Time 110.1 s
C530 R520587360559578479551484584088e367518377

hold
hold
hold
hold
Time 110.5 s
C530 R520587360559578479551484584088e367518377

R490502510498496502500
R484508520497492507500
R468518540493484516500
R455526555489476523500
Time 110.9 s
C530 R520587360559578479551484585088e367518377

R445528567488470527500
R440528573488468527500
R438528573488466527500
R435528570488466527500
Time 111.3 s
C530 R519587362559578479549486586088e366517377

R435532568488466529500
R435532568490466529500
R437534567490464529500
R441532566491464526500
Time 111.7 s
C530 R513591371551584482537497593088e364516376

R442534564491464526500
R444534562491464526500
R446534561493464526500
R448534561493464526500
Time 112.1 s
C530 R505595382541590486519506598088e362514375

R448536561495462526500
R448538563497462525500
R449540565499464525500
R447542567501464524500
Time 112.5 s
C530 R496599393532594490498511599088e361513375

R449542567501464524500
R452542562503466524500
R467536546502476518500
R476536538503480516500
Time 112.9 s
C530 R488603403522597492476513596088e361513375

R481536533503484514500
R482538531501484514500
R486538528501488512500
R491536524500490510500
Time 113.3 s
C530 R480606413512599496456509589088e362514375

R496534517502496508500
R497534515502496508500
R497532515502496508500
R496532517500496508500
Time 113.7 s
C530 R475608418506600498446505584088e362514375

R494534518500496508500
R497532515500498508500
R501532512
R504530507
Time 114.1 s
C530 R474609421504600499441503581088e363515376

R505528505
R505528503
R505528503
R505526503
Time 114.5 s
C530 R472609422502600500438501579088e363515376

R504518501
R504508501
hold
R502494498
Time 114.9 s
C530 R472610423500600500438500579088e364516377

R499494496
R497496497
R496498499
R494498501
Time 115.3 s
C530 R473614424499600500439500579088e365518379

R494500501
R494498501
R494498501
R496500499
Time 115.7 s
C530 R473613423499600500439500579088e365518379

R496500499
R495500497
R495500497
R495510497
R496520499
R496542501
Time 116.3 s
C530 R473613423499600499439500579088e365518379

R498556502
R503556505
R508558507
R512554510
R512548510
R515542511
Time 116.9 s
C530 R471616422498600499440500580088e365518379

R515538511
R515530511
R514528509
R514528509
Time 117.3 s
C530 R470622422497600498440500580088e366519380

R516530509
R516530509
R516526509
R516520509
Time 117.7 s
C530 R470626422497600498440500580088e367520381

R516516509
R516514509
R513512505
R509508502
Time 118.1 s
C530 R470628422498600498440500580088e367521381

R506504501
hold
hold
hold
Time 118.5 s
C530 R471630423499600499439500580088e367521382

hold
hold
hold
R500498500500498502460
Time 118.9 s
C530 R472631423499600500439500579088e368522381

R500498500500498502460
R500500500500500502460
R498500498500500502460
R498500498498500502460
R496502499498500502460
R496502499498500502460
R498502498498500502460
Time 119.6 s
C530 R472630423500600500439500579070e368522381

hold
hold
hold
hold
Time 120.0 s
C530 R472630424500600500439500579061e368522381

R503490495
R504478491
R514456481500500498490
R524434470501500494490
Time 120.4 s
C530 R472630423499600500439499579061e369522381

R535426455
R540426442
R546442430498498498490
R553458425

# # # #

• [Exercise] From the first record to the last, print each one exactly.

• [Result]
Time 110.1 s
C530 R520587360559578479551484584088e367518377

hold
hold
hold
hold
Time 110.5 s
C530 R520587360559578479551484584088e367518377

R490502510498496502500
R484508520497492507500
R468518540493484516500
R455526555489476523500
Time 110.9 s
C530 R520587360559578479551484585088e367518377

R445528567488470527500
R440528573488468527500
R438528573488466527500
R435528570488466527500
Time 111.3 s
C530 R519587362559578479549486586088e366517377

R435532568488466529500
R435532568490466529500
R437534567490464529500
R441532566491464526500
Time 111.7 s
C530 R513591371551584482537497593088e364516376

R442534564491464526500
R444534562491464526500
R446534561493464526500
R448534561493464526500
Time 112.1 s
C530 R505595382541590486519506598088e362514375

R448536561495462526500
R448538563497462525500
R449540565499464525500
R447542567501464524500
Time 112.5 s
C530 R496599393532594490498511599088e361513375

R449542567501464524500
R452542562503466524500
R467536546502476518500
R476536538503480516500
Time 112.9 s
C530 R488603403522597492476513596088e361513375

R481536533503484514500
R482538531501484514500
R486538528501488512500
R491536524500490510500
Time 113.3 s
C530 R480606413512599496456509589088e362514375

R496534517502496508500
R497534515502496508500
R497532515502496508500
R496532517500496508500
Time 113.7 s
C530 R475608418506600498446505584088e362514375

R494534518500496508500
R497532515500498508500
R501532512
R504530507
Time 114.1 s
C530 R474609421504600499441503581088e363515376

R505528505
R505528503
R505528503
R505526503
Time 114.5 s
C530 R472609422502600500438501579088e363515376

R504518501
R504508501
hold
R502494498
Time 114.9 s
C530 R472610423500600500438500579088e364516377

R499494496
R497496497
R496498499
R494498501
Time 115.3 s
C530 R473614424499600500439500579088e365518379

R494500501
R494498501
R494498501
R496500499
Time 115.7 s
C530 R473613423499600500439500579088e365518379

R496500499
R495500497
R495500497
R495510497
R496520499
R496542501
Time 116.3 s
C530 R473613423499600499439500579088e365518379

R498556502
R503556505
R508558507
R512554510
R512548510
R515542511
Time 116.9 s
C530 R471616422498600499440500580088e365518379

R515538511
R515530511
R514528509
R514528509
Time 117.3 s
C530 R470622422497600498440500580088e366519380

R516530509
R516530509
R516526509
R516520509
Time 117.7 s
C530 R470626422497600498440500580088e367520381

R516516509
R516514509
R513512505
R509508502
Time 118.1 s
C530 R470628422498600498440500580088e367521381

R506504501
hold
hold
hold
Time 118.5 s
C530 R471630423499600499439500580088e367521382

hold
hold
hold
R500498500500498502460
Time 118.9 s
C530 R472631423499600500439500579088e368522381

R500498500500498502460
R500500500500500502460
R498500498500500502460
R498500498498500502460
R496502499498500502460
R496502499498500502460
R498502498498500502460
Time 119.6 s
C530 R472630423500600500439500579070e368522381

hold
hold
hold
hold
Time 120.0 s
C530 R472630424500600500439500579061e368522381

R503490495
R504478491
R514456481500500498490
R524434470501500494490
Time 120.4 s
C530 R472630423499600500439499579061e369522381

R535426455
R540426442
R546442430498498498490
R553458425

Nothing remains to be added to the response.